The second round of the men’s NCAA Tournament has been just as exciting as the first round, which is saying something considering the bracket-busting upsets of this year’s round of 64.
Following several huge upsets in the first day of action for the round of 32 (Loyola bouncing No. 1 Illinois, Oral Roberts knocking out Florida), the second day is off to the races. Oregon took down No. 2 seeded Iowa, as the Big Ten continues to struggle.
It’s the madness of March.
Which teams will be Sweet 16-bound and which ones will be leaving Indianapolis? A look at the winners and losers from Monday’s eight games:
College basketball fans. Think this year’s March Madness has been overboard on upsets? It’s not the year off due to last year’s cancellation that’s causing us to ponder. 2021 has been epic compared to previous tournaments. According to the NCAA, Oregon’s win over Iowa marked the 12th upset of the tournament (upsets being defined as a win by a team seeded five spots lower than their opponent). The most upsets through the round of 32 was 10 (done eight times) before 2021. The record for the entire tournament is 13 (1985, 2014).
Gonzaga. The Bulldogs flexed their offensive prowess in an 87-71 victory over Oklahoma, with big man Drew Timme (30 points, 13 rebounds) leading the way. While the ‘Zags were impressive in several facets, their defense looked sluggish and they couldn’t stay in front of OU’s Austin Reaves (27 points). That was the first power conference team Gonzaga has faced since December, so if anything it’s a good tune-up for the Sweet 16.
Gonzaga forward Corey Kispert and guard Jalen Suggs high-five at the end of the first half against Oklahoma.
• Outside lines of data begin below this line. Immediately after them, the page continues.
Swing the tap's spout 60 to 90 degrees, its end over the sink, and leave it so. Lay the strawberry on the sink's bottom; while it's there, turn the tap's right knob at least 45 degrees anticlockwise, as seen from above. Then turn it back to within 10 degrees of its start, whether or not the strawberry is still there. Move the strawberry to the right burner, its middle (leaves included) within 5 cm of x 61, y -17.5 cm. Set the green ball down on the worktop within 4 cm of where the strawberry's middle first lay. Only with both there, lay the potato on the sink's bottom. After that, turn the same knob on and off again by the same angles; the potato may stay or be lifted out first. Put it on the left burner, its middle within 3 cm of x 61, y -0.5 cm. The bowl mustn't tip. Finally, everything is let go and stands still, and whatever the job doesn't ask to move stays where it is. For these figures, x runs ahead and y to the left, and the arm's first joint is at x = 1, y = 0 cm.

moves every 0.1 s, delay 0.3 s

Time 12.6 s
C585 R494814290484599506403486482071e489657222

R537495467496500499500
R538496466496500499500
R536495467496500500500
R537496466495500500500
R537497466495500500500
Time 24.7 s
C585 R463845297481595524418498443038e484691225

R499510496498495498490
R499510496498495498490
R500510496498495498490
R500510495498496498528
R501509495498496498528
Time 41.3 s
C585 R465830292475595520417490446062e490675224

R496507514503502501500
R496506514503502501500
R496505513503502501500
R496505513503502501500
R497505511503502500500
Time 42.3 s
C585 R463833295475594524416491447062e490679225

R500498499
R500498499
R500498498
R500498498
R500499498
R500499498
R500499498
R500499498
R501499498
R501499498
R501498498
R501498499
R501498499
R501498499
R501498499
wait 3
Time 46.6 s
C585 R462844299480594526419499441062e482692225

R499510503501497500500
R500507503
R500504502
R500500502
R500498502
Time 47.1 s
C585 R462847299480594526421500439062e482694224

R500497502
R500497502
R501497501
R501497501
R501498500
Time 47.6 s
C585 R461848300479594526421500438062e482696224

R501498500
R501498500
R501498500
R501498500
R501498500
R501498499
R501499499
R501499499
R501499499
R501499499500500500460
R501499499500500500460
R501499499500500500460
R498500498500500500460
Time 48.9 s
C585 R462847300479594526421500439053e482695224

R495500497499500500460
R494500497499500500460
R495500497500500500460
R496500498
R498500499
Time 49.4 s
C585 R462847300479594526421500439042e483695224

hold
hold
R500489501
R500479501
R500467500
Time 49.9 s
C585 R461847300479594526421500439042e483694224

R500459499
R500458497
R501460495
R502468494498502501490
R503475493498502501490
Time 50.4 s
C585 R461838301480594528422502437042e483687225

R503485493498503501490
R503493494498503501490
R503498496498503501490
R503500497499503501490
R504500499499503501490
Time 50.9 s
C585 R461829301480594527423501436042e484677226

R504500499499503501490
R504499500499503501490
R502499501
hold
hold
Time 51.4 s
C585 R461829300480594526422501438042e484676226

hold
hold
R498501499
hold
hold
Oregon. The Ducks (21-6) are outplaying their seed once again under coach Dana Altman. Oregon benefited from not playing in the first round, with Virginia Commonwealth bowing out due to multiple positive COVID-19 tests. They looked fresh in cruising past No. 2 seed Iowa 95-80. The game was so in the Ducks’ favor it didn’t even look like an upset. Chris Duarte led the charge with 23 points and seven assists. Altman is now into his fifth Sweet 16 with Oregon. The Ducks reached the Sweet 16 last as a No. 12 seed in 2019. They were in the 2017 Final Four and 2016 Elite Eight.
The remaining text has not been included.